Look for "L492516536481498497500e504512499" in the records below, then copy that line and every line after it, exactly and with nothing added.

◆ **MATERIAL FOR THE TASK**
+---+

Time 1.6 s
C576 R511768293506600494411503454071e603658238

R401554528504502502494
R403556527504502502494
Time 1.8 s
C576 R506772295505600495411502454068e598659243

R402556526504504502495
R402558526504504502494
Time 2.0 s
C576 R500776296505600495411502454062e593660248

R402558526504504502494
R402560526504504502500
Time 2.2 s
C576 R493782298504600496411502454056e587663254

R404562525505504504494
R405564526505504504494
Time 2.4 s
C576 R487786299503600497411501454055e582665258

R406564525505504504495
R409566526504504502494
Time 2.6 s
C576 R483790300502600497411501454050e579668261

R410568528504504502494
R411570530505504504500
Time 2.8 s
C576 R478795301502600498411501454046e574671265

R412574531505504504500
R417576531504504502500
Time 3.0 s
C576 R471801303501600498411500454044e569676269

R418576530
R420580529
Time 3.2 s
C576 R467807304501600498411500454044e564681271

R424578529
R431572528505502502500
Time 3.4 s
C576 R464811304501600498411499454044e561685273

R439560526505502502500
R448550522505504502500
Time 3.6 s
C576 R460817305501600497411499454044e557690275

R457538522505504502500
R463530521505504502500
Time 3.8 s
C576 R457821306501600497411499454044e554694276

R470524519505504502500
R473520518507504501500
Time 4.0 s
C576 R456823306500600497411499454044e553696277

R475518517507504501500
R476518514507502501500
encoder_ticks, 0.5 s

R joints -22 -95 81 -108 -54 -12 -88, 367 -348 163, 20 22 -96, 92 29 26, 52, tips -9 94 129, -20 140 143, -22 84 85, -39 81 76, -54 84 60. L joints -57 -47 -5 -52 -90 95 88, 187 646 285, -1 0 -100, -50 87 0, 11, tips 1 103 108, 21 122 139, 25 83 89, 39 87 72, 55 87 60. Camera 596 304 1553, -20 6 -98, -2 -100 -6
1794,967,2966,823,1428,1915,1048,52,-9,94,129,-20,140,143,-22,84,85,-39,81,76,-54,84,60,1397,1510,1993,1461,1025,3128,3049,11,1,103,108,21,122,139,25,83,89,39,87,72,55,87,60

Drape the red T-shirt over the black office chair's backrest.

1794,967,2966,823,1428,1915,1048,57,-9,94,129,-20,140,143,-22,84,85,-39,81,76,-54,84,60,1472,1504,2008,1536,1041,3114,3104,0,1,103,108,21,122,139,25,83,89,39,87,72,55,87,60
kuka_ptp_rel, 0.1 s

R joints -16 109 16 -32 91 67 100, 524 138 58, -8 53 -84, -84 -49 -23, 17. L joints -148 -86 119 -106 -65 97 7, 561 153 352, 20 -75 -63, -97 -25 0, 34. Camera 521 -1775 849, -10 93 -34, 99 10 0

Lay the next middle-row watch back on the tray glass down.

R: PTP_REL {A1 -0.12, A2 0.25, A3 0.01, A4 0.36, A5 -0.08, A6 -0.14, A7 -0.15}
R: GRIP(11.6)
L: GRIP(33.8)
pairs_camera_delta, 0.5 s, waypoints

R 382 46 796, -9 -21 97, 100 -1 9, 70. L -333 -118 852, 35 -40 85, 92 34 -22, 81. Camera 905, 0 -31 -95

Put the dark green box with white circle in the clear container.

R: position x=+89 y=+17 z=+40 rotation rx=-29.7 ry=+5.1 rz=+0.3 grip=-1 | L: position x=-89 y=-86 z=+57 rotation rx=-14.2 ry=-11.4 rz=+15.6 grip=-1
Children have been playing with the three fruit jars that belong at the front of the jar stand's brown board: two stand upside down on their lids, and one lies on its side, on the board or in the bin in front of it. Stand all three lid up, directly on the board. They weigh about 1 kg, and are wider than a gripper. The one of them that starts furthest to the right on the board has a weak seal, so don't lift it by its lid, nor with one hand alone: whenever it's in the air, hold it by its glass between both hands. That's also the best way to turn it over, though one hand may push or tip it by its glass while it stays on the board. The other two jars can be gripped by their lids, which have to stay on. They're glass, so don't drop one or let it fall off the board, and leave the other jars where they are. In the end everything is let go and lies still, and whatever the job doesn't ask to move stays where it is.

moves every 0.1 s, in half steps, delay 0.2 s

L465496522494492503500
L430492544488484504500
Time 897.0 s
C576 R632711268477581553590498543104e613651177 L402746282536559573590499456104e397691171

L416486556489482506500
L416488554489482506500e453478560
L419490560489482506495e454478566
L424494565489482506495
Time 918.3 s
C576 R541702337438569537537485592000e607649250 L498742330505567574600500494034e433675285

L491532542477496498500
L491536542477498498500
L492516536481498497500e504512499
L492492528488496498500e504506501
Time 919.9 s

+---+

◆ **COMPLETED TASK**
L492516536481498497500e504512499
L492492528488496498500e504506501
Time 919.9 s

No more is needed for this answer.